Unravel's "signed by you and your agent" is a small but powerful norm. It normalizes human-AI collaboration while making it legible. In a classroom, this is the reflection paragraph ("what the LLM got wrong, what I fixed, why"). In hiring, this could be a brief note on which parts of the application were AI-assisted and how the candidate directed the process.
This isn't about policing honesty — it's about selecting for people who think about AI as a collaborator rather than a crutch or a secret weapon.
Unravel doesn't have a separate "AI skills assessment." The application is the assessment. Every instruction — finding the email, composing the subject line, writing the cover letter — tests a different capability. This is more ecologically valid than any whiteboard test. You're seeing exactly how candidates work, with exactly the tools they'd use on the job.
In both the classroom and the hiring process, the LLM serves as a revealing foil. It produces something that looks right at a surface level but is wrong in ways that only domain expertise can detect. The ability to spot and fix those errors — in Marathi prosody or in a cover letter's argument — is the skill being tested. The AI doesn't replace the test; it sharpens it.
This pattern is generalizable. Here's how any team could design an LLM-integrated hiring process:
Give candidates a broken codebase and an LLM. Ask them to use the LLM to diagnose and fix the bugs. Evaluate not just the fix, but the prompting strategy, the ability to catch when the LLM hallucinates a solution, and the quality of the final commit message.
Ask candidates to use an LLM to draft a piece, then submit both the draft and their edited version with annotations. The editing reveals taste, voice, and judgment — things the LLM can't fake.
Give candidates a research question and access to LLM tools with web search.

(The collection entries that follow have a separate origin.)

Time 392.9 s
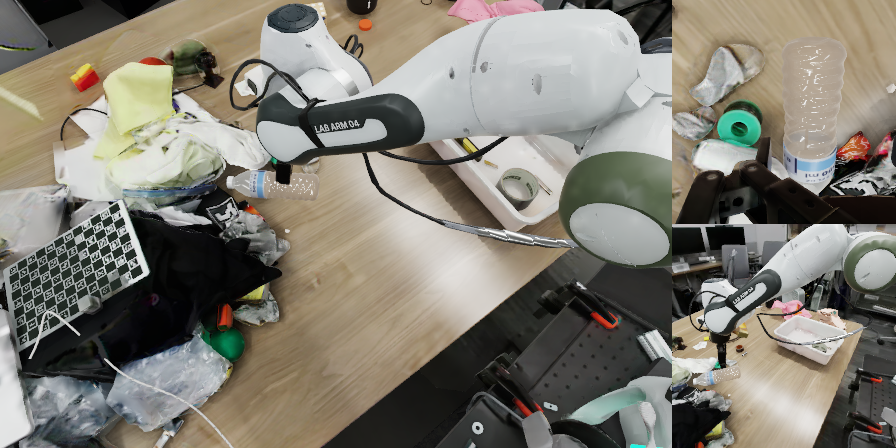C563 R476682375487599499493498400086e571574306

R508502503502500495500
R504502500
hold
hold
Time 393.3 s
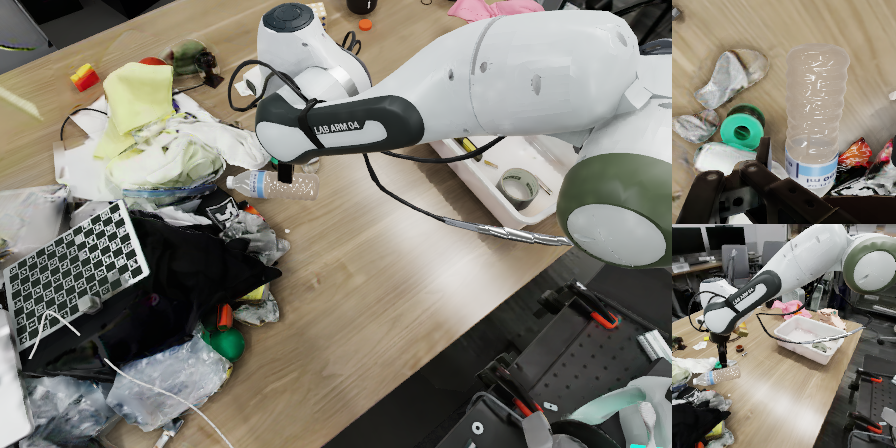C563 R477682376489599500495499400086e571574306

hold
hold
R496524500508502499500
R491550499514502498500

Evaluate the quality of their search strategy, their ability to identify when the LLM is confabulating sources, and the synthesis of findings.
Ask candidates to design an exercise like the विपरीत केकावली — one that requires students to use LLMs but tests domain knowledge through the quality of their corrections. The exercise design itself is the assessment.

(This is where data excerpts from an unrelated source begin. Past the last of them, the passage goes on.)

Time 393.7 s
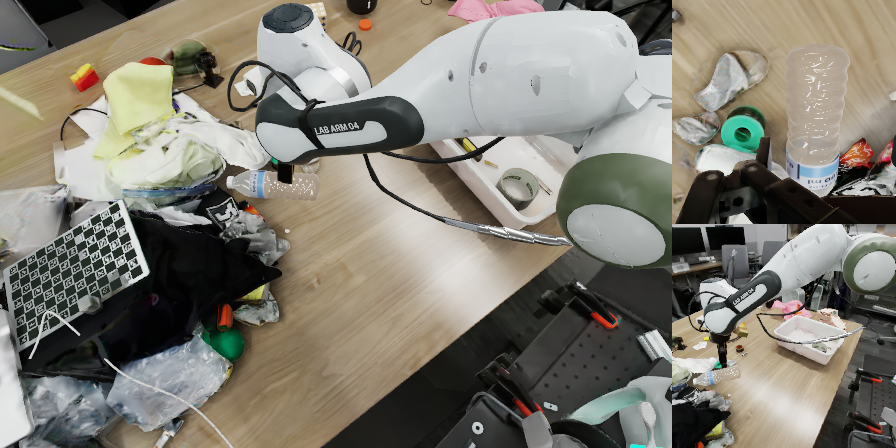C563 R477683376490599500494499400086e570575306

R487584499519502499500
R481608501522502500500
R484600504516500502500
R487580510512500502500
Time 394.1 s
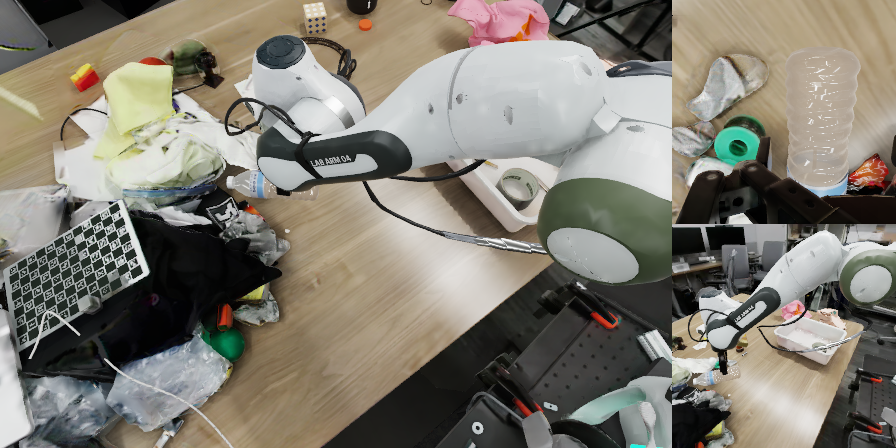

Unravel's hiring post says it plainly: "The old way of building software is dying." The same is true for hiring, for education, and for any domain where LLMs have crossed the threshold from novelty to infrastructure.
The organizations that adapt fastest will be those that stop asking "did they use AI?" and start asking "how well did they use it?" — and, more importantly, "what did they add that the AI couldn't?"
Moropant wrote the Kekavali in 1790. Vedang wrote his hiring post in 2026. Separated by 236 years and entirely different domains, both point to the same truth: the value is never in the tool — it's in the judgment applied to the tool's output.
मूळ तत्त्व: Kids are going to use LLMs no matter what. Unless we make them think while they use it, how are they going to learn?
— From the विपरीत केकावली post
Replace "kids" with "candidates" and "learn" with "demonstrate competence," and you have the future of recruiting.
Note: This post was itself composed with assistance from Claude. The ideas, connections, and editorial judgment are mine. That's the point.